As we already know the compilation process involves four steps,
So the actual compilation process goes like the following:
$ gcc -E prog.c > prog.i # pre-process
$ gcc -s prog.i # assemble
$ as -o prog.o prog.s # compile
$ ld -dynamic-linker /lib64/ld-linux-x86-64.so.2 \
/usr/lib64/crt1.o \
/usr/lib64/crti.o \
/usr/lib64/crtn.o -lc prog.o # link
We will cover each of the process in detail in later sections, but the linker stage is our focus right now.
The options to ld
specify that our object code should be dynamically linked
and the dynamic linker to be used is ld-linux-x86-64.so
. The rest of the
object files are C run time code that gets compiled into the object code. This
is where the _start
comes into out object file. Every C program has a start up
code compiled in unless you explicitly say not to link start up code to the
compiler. Details about the C run time routines will be given in later in this
article.
The job of the linker is to resolve external references present in the program and appropriately map them to the libraries and other object files. In case of static linking the object code present in the libraries that are referenced by the program are directly linked into the program executable. This makes the program load faster but the size of the binary is increased. During the loading of the program, the kernel only needs to relocate the image to its new address by just adding the memory offset with the addresses present in the binary.

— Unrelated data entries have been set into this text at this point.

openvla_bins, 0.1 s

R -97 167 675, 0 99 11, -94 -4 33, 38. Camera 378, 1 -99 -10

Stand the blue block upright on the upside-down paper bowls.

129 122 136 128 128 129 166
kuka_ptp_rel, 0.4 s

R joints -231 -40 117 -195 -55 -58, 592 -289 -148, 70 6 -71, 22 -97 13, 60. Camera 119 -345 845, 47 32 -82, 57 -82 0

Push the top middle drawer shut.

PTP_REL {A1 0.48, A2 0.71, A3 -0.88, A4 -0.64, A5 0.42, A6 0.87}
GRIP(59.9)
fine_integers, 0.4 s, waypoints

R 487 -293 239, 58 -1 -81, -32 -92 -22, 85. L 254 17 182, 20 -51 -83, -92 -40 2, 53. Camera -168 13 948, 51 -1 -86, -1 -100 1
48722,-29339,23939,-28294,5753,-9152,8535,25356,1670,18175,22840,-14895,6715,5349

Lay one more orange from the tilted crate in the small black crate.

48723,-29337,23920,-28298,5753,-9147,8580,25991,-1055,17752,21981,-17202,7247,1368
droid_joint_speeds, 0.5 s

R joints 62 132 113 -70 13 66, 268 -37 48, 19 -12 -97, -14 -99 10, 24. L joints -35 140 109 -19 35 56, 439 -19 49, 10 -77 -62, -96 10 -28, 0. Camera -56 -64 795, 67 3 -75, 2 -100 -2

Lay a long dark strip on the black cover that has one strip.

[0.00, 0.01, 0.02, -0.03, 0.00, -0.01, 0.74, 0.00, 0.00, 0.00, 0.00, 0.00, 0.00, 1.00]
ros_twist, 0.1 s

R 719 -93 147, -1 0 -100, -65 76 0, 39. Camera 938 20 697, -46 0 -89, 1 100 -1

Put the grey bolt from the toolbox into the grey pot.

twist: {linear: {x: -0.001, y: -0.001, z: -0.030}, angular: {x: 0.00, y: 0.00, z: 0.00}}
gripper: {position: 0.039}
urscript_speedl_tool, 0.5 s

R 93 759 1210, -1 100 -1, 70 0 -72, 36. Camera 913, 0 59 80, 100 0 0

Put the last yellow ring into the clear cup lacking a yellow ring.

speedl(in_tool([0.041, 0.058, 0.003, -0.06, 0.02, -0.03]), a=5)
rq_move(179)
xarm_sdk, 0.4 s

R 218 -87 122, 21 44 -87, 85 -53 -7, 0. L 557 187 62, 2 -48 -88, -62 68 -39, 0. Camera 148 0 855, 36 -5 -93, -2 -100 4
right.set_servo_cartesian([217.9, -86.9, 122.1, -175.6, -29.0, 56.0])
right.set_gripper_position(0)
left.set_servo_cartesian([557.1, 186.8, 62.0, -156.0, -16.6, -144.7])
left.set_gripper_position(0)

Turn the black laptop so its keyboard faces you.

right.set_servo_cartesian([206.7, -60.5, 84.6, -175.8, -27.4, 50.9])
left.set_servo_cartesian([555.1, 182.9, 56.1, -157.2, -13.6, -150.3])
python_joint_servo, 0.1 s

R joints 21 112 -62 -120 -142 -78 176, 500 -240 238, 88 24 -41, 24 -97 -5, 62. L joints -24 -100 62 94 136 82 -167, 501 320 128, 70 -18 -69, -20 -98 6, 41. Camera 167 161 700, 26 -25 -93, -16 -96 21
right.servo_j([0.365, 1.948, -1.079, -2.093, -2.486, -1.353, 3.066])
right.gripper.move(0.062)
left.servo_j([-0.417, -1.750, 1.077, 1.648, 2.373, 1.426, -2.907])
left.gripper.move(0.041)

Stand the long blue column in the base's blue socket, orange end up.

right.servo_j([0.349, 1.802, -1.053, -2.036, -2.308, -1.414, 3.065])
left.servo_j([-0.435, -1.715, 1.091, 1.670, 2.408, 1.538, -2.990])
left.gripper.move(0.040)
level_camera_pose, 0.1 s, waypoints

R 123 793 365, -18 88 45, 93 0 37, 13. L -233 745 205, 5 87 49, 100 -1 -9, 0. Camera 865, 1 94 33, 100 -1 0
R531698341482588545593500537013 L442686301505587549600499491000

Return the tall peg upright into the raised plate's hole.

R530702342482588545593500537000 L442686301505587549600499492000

Static linking poses a bigger problem when many programs in the system are used the same set of code from the libraries. The combined memory of the duplicated code can impact the available memory considerably. Also when code present in a library is updated, the entire program needs to be re-linked. This is a problem for vendors as the entire binary needs to be packed and shipped.
To overcome this dynamic linking was conceived. Here, when the program linking happens, the undefined references found in the program are searched in library files and only a reference to the symbol is placed in the binary. This means, none of the code in the external libraries are in the binary. Since the references are not loaded into the binary, relocation cannot be performed until the load time.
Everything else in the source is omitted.